Read Lost Causes Online

Authors: Mia Marshall

Lost Causes (8 page)

I stepped around the pit, putting at least ten feet between me and its edge.

About five hundred feet in the distance, the hill sloped upward again, but until then it was a perfectly flat surface. The grave only took up about ten feet of that area. The rest was hard red rock. Luke said the first magic kept people, but there was nothing to support his story. There were no buildings, no structures of any kind where these people would have lived.

I walked across the flat surface, then returned in widening circles that allowed me to explore every foot of the space.

“Mac,” I pointed at a square of charred ground, about fifteen feet long on each side.

“A building?” He knelt and ran his hand along the ground, then sniffed his fingers. “Burned.”

My fire already knew that.

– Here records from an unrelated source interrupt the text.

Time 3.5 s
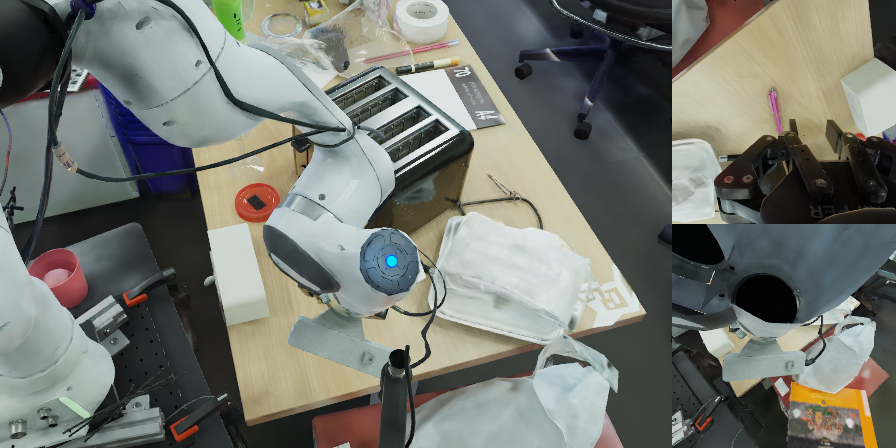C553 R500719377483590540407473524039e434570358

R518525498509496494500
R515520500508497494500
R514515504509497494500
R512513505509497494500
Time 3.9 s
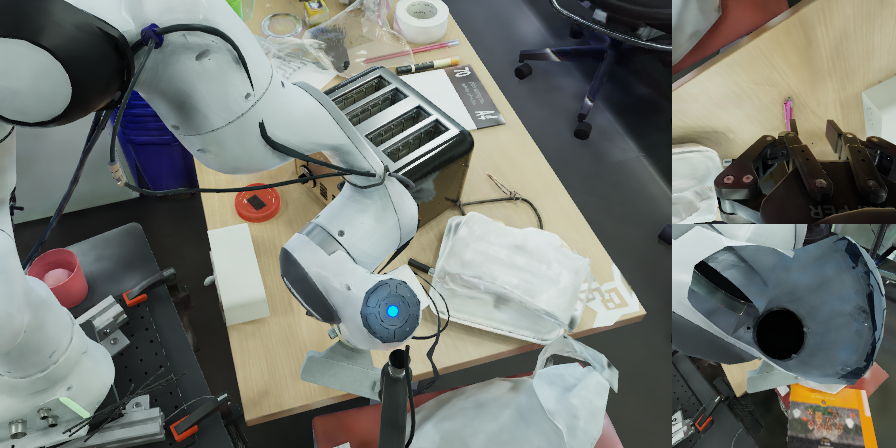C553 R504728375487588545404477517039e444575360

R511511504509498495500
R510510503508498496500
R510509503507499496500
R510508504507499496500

Perhaps Luke had told us the truth, or at least some version of it.

Mac walked ahead of me, staring at the ground. “There was another here, also burned. The marks are about the same age.”

“You picking up any scents?” My senses were as limited as any human’s. With the stench of decaying flesh filling my nostrils, I was doing my best not to inhale at all.

Mac lifted his head and took a long breath, pulling air deeply into his lungs. His tanned skin paled. He wasn’t immune to the smell of death. “Ashes. Small animals. And ozone.” He glanced up at the clear sky and shivered. “Is there supposed to be a storm?”

I felt it then. Icy fingers trailing along my arm, cold breath against my neck.

Mac lurched forwards, pulled by invisible puppet strings.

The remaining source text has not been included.